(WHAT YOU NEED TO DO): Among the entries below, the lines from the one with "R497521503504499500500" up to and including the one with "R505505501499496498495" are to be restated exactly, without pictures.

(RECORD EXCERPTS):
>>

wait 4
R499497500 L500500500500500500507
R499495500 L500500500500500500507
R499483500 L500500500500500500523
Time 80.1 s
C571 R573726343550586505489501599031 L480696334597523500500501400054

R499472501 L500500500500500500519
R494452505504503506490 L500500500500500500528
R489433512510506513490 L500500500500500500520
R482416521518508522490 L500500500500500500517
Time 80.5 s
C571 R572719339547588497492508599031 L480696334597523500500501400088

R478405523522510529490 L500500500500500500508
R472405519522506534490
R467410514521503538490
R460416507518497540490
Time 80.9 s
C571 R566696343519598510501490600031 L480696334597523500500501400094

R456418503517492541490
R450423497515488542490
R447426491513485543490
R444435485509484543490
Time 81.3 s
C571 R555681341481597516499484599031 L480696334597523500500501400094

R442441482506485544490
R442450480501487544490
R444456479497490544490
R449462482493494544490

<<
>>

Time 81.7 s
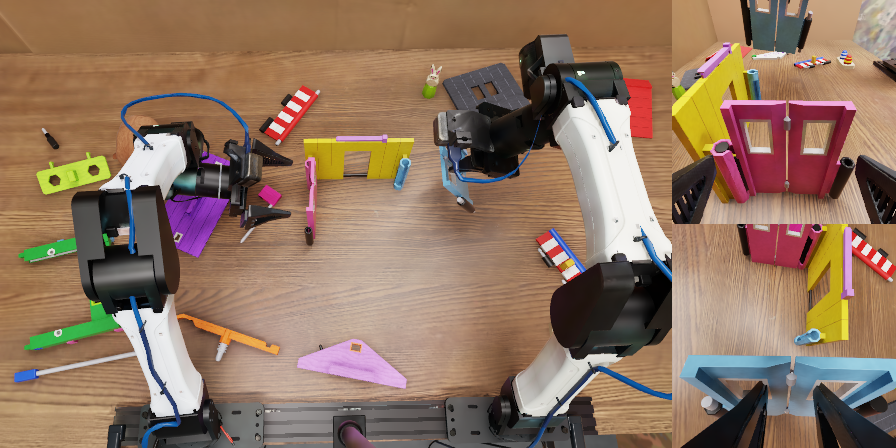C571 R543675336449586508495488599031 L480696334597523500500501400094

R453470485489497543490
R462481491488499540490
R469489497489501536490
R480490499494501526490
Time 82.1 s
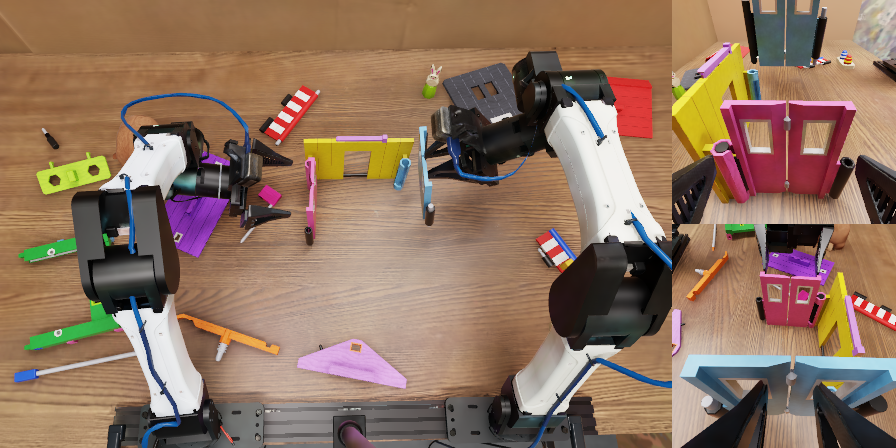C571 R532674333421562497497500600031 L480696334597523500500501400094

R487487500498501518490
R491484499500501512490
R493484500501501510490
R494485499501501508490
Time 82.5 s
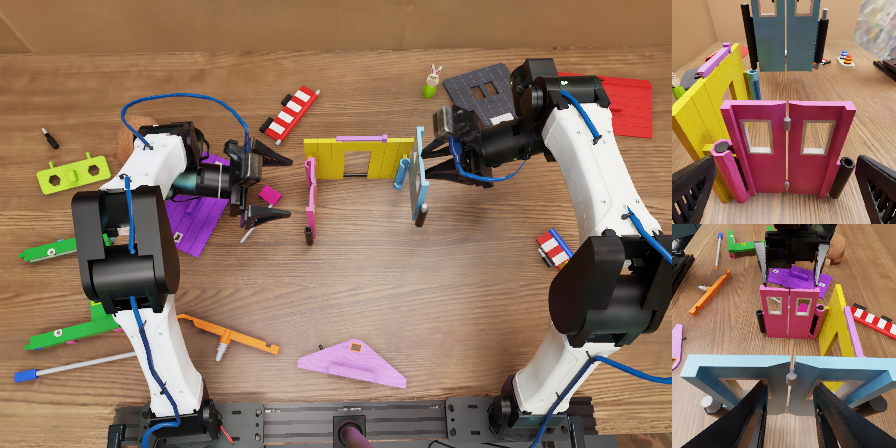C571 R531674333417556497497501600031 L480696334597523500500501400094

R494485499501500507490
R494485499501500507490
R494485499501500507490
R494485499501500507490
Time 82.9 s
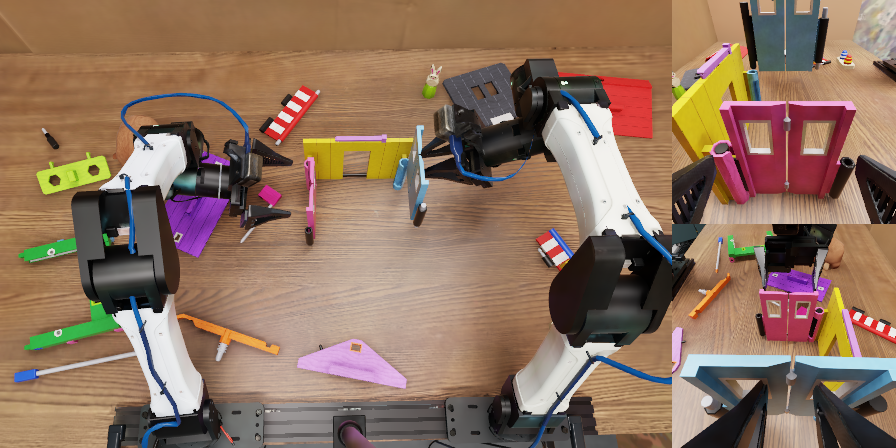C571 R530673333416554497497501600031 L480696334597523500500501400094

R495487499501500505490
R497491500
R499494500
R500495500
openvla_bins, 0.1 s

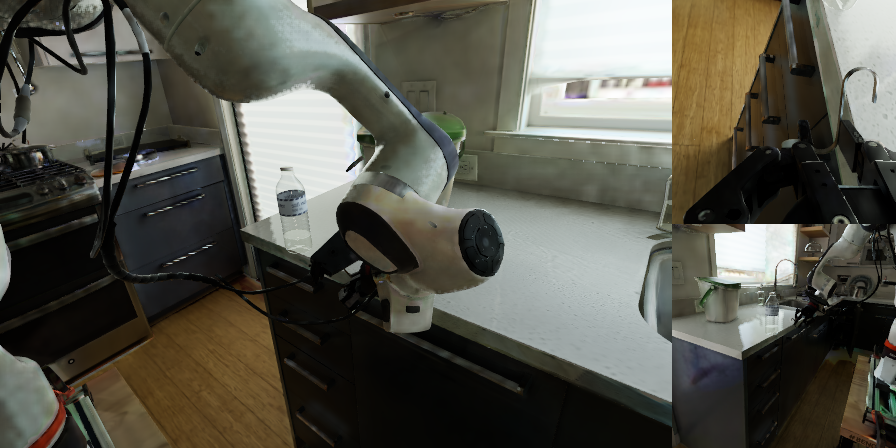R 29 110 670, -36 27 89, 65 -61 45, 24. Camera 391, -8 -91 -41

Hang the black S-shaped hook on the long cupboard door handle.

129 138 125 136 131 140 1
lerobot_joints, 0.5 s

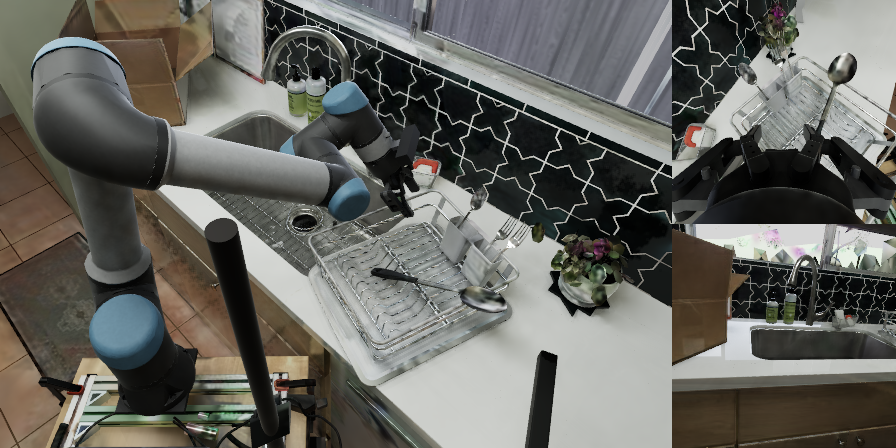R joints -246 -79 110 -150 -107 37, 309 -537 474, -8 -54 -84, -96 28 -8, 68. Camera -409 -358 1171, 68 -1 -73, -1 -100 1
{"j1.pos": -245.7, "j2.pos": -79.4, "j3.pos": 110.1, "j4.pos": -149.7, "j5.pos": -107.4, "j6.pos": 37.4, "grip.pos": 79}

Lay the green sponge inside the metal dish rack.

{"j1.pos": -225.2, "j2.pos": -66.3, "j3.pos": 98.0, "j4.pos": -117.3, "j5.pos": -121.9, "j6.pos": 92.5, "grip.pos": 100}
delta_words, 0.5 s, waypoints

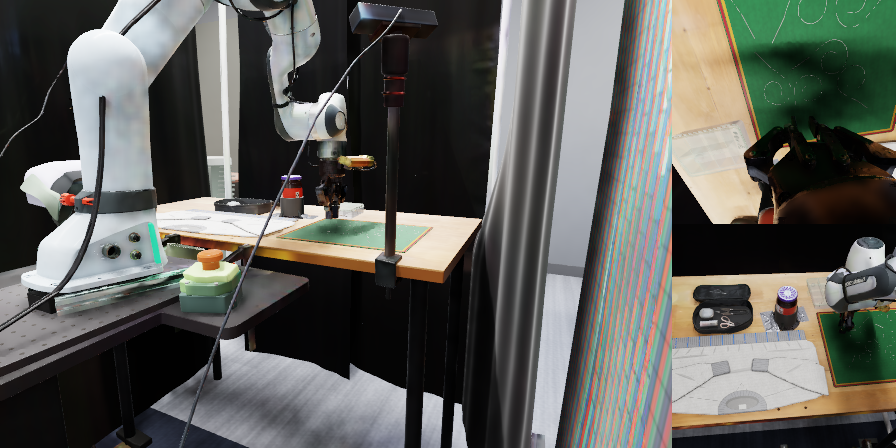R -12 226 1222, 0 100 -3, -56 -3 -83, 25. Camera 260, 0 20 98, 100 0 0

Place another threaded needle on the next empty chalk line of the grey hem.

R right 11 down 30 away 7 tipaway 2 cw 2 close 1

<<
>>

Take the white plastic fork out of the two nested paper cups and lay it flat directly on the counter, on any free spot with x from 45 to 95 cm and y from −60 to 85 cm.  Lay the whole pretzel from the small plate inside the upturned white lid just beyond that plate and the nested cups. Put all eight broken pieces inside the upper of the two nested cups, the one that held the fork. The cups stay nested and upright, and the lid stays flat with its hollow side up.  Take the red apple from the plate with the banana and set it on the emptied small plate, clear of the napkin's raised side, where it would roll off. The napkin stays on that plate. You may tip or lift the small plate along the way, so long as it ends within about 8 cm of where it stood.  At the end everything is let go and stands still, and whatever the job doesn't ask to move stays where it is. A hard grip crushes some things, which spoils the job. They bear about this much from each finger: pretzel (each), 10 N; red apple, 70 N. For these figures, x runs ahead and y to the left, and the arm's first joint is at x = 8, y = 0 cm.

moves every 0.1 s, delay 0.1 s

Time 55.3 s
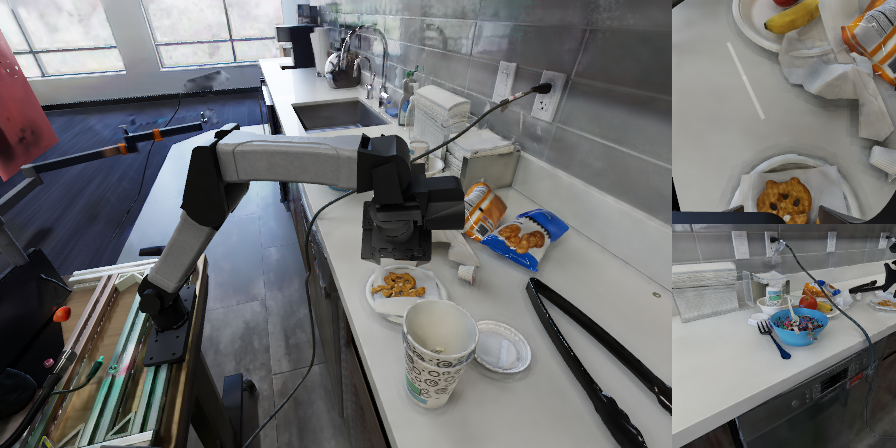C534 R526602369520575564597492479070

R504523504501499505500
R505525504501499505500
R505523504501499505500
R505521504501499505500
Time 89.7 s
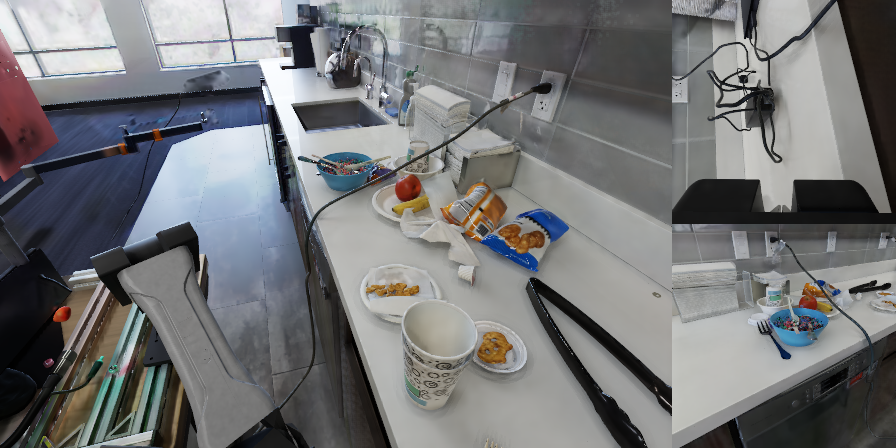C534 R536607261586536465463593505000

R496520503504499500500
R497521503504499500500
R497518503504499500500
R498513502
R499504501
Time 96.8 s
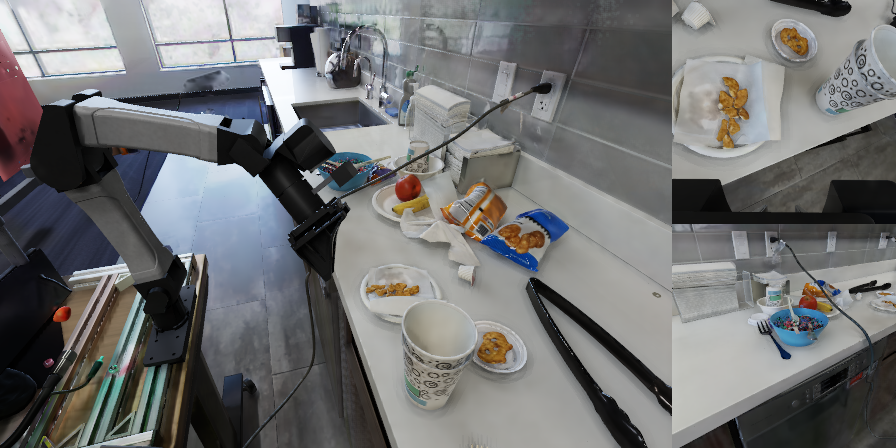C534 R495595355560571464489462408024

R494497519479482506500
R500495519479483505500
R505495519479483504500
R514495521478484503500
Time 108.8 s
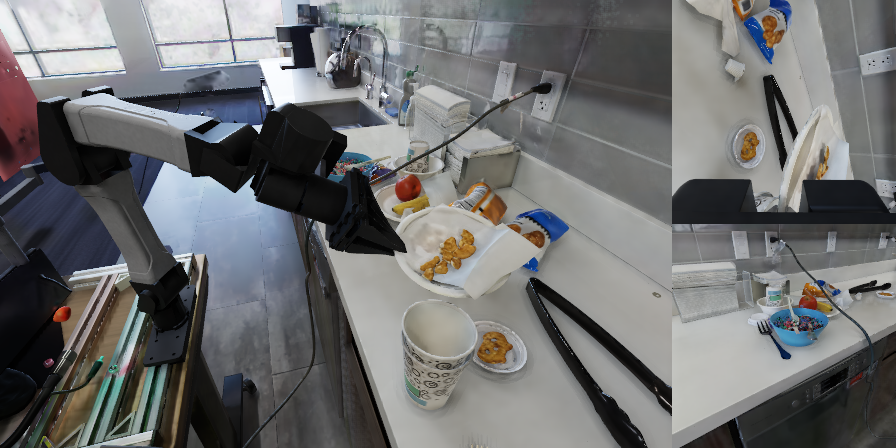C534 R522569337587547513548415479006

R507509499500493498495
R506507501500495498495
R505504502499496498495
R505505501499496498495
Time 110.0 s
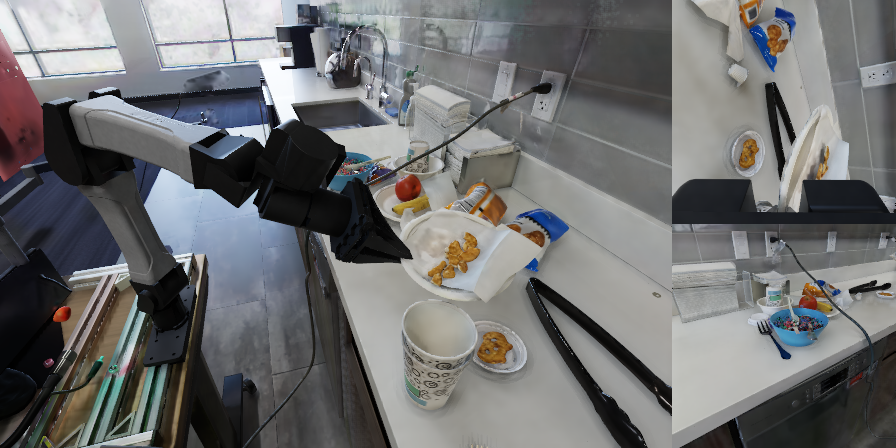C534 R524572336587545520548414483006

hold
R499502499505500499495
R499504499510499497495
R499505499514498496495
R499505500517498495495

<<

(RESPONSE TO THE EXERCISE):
R497521503504499500500
R497518503504499500500
R498513502
R499504501
Time 96.8 s
C534 R495595355560571464489462408024

R494497519479482506500
R500495519479483505500
R505495519479483504500
R514495521478484503500
Time 108.8 s
C534 R522569337587547513548415479006

R507509499500493498495
R506507501500495498495
R505504502499496498495
R505505501499496498495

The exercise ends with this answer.